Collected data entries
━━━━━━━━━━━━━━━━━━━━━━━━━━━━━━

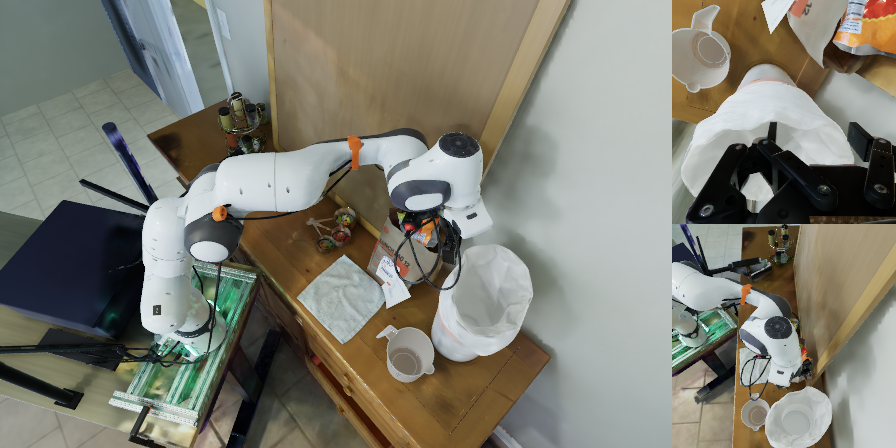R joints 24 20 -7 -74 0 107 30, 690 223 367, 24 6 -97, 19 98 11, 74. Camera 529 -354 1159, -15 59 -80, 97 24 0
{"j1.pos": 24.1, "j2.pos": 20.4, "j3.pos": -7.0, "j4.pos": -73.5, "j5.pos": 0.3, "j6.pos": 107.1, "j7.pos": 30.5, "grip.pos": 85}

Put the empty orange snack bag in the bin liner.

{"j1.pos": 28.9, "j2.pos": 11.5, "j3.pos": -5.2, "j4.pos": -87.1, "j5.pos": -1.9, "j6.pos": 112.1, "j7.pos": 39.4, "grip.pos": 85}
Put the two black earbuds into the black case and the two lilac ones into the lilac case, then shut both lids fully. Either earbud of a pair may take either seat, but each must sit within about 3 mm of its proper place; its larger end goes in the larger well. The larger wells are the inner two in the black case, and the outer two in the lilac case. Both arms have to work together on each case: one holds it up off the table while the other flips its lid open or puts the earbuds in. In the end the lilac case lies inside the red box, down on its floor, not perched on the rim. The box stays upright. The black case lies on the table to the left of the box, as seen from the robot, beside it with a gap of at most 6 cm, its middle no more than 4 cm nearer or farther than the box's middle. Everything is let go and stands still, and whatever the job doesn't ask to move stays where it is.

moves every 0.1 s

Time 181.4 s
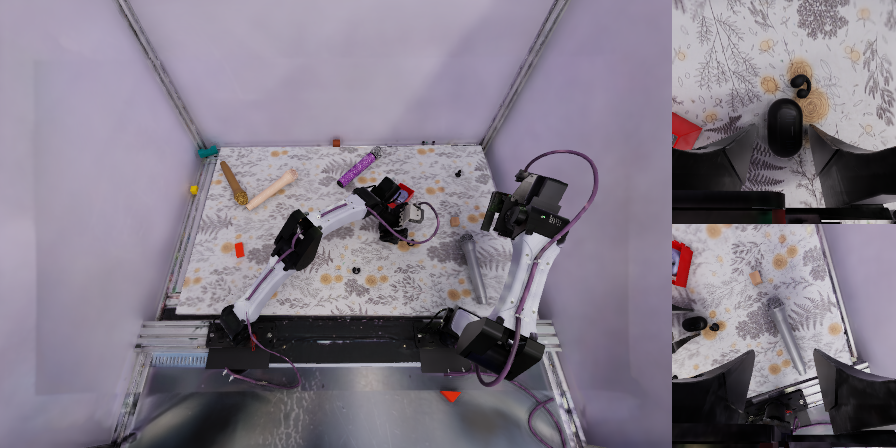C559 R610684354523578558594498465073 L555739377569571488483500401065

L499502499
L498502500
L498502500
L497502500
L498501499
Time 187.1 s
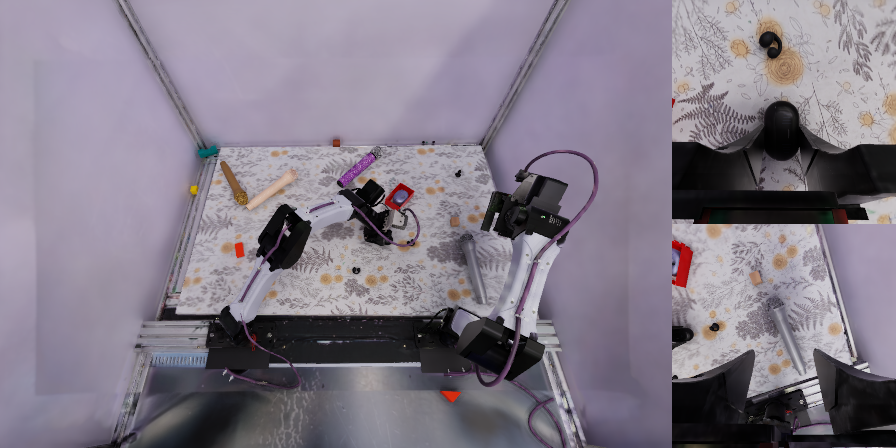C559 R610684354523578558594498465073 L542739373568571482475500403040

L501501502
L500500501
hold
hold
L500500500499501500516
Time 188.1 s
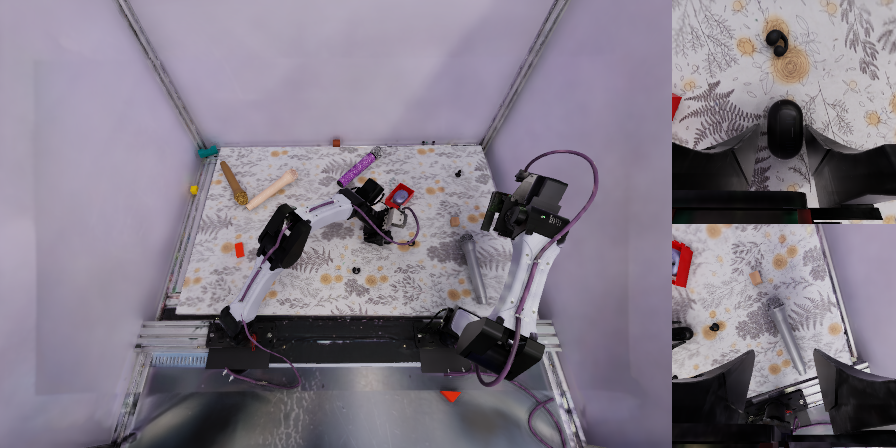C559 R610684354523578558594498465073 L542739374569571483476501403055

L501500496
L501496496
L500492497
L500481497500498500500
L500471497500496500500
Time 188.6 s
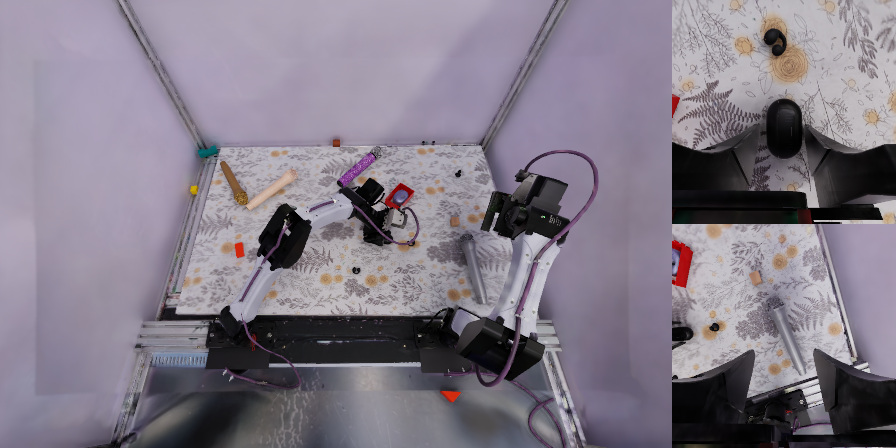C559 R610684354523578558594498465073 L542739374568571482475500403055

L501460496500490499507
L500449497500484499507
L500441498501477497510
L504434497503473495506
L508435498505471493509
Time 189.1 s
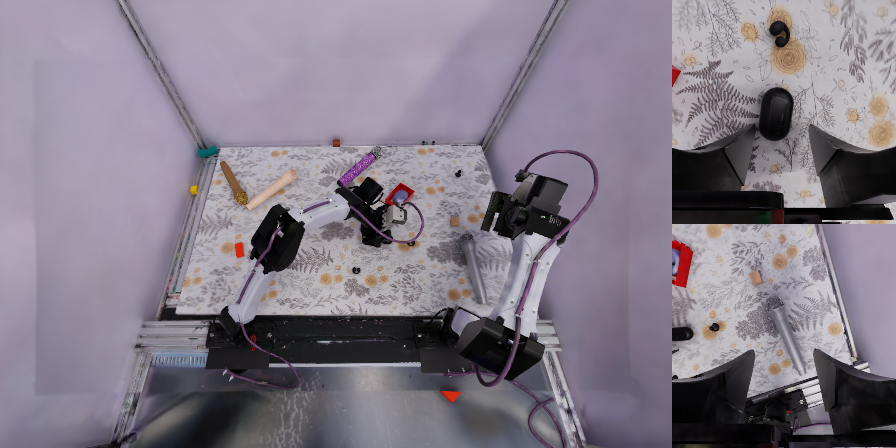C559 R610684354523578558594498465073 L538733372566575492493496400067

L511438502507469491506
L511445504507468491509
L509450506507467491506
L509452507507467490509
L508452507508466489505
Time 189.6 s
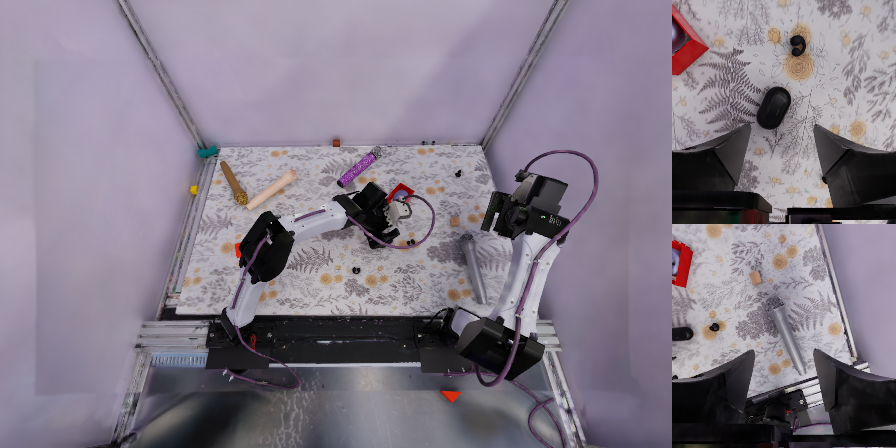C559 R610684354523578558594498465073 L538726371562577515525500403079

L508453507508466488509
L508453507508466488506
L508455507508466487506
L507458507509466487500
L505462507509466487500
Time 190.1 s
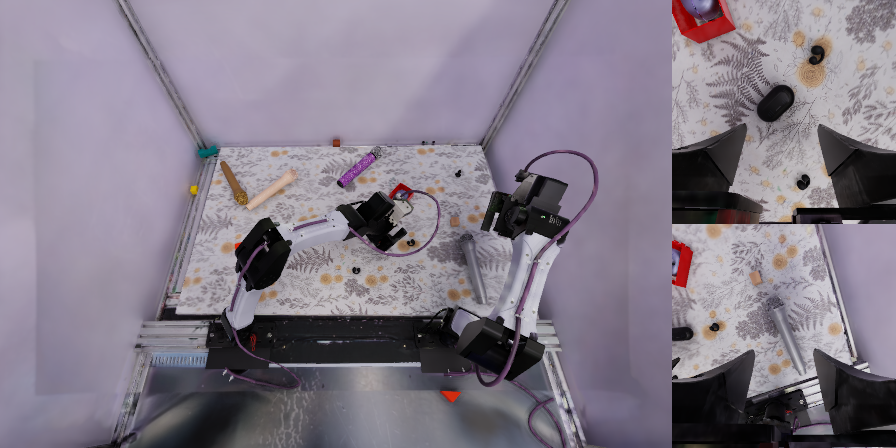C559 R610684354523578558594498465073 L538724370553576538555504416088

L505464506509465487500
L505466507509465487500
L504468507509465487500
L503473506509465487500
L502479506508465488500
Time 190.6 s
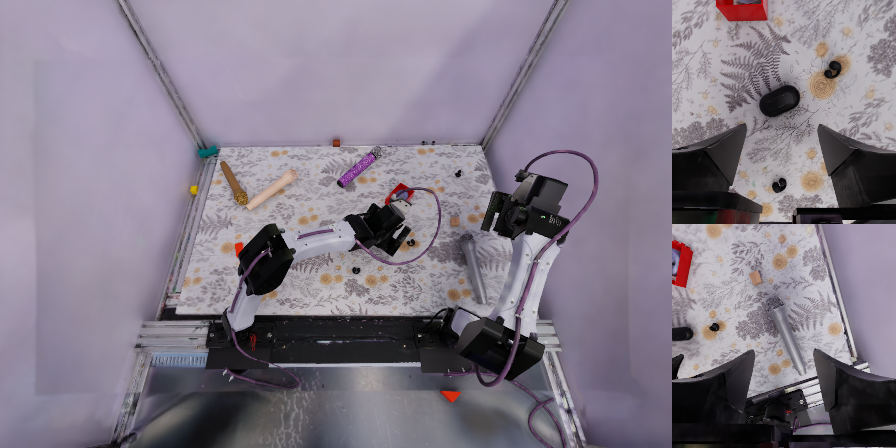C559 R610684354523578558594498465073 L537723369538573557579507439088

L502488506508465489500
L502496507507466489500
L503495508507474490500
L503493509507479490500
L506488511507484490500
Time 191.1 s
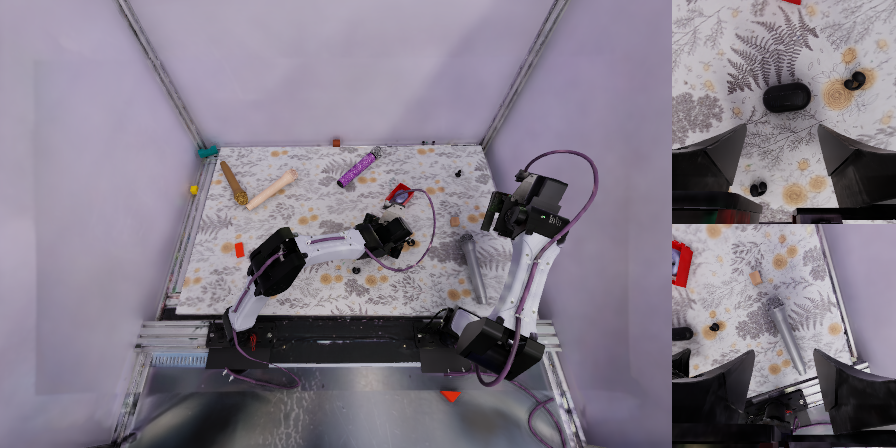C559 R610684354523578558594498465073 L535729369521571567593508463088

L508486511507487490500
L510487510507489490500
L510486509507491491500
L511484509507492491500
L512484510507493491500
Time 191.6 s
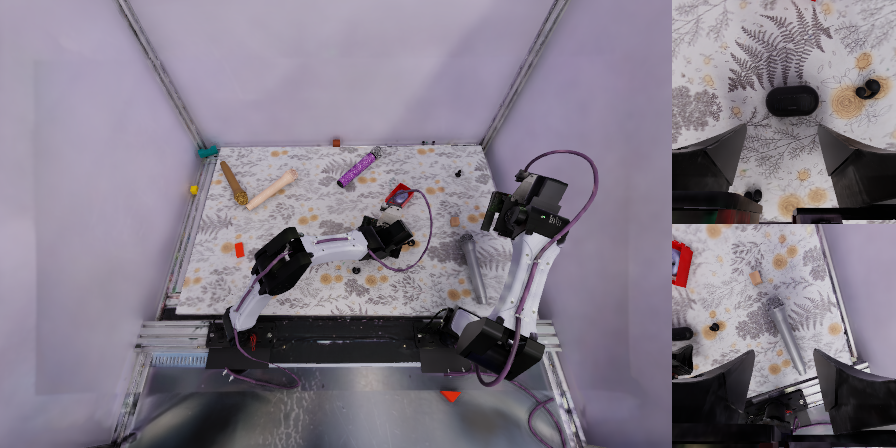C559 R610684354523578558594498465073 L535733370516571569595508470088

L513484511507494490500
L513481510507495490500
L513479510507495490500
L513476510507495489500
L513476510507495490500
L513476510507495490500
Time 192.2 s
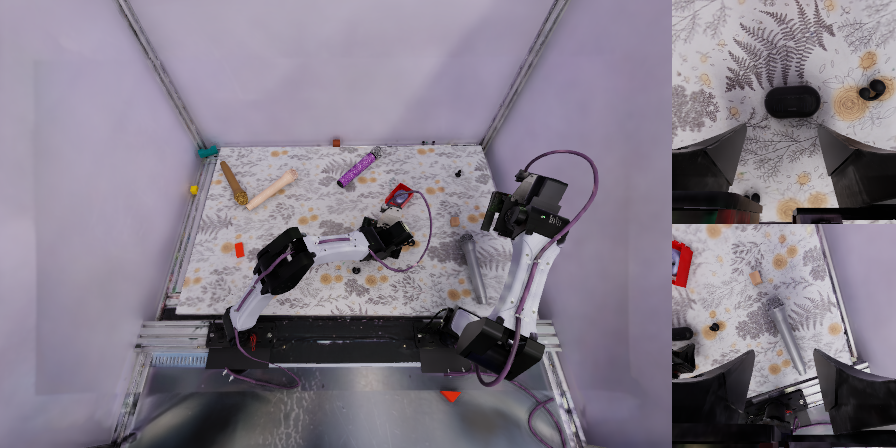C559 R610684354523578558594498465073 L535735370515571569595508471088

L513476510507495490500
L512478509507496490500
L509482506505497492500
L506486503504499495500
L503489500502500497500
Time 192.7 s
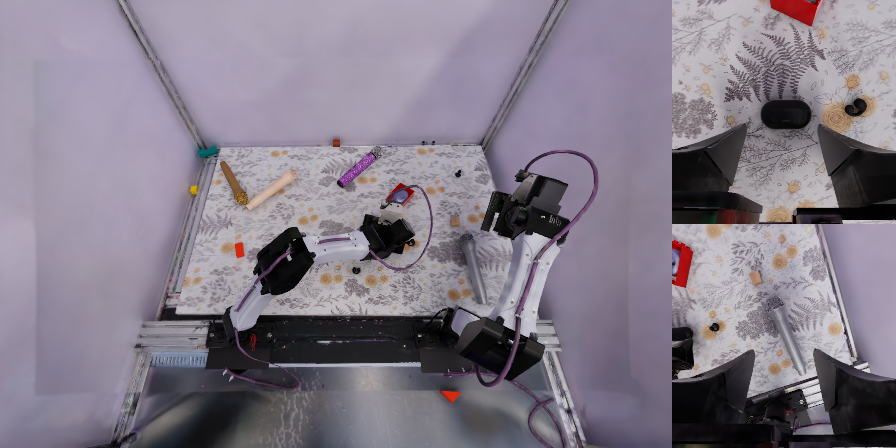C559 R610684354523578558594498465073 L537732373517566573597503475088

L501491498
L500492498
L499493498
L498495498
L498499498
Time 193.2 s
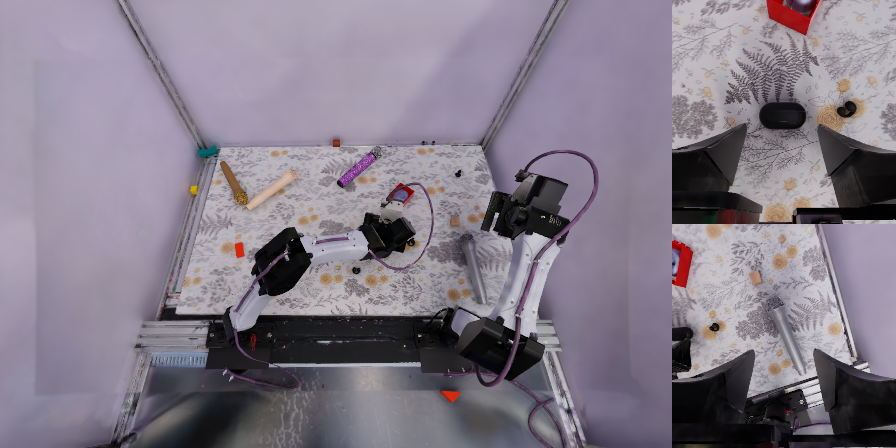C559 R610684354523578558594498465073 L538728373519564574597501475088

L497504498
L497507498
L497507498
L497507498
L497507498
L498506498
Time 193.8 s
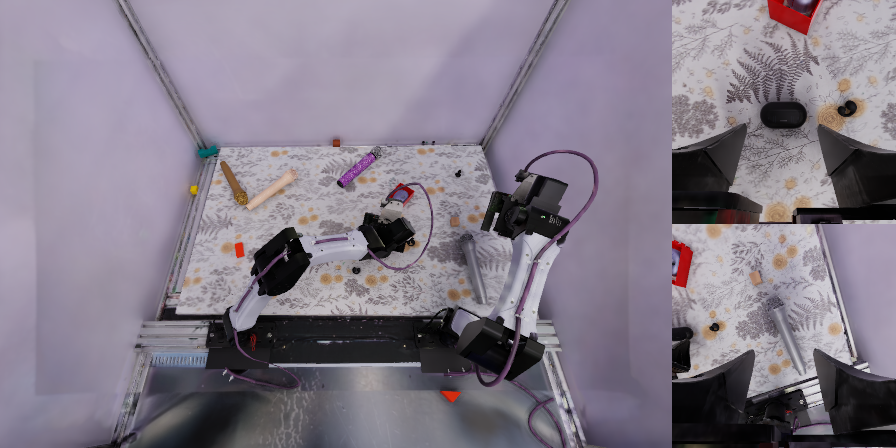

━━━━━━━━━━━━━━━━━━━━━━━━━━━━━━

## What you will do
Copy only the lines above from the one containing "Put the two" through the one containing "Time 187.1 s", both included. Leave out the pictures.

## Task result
Put the two black earbuds into the black case and the two lilac ones into the lilac case, then shut both lids fully. Either earbud of a pair may take either seat, but each must sit within about 3 mm of its proper place; its larger end goes in the larger well. The larger wells are the inner two in the black case, and the outer two in the lilac case. Both arms have to work together on each case: one holds it up off the table while the other flips its lid open or puts the earbuds in. In the end the lilac case lies inside the red box, down on its floor, not perched on the rim. The box stays upright. The black case lies on the table to the left of the box, as seen from the robot, beside it with a gap of at most 6 cm, its middle no more than 4 cm nearer or farther than the box's middle. Everything is let go and stands still, and whatever the job doesn't ask to move stays where it is.

moves every 0.1 s

Time 181.4 s
C559 R610684354523578558594498465073 L555739377569571488483500401065

L499502499
L498502500
L498502500
L497502500
L498501499
Time 187.1 s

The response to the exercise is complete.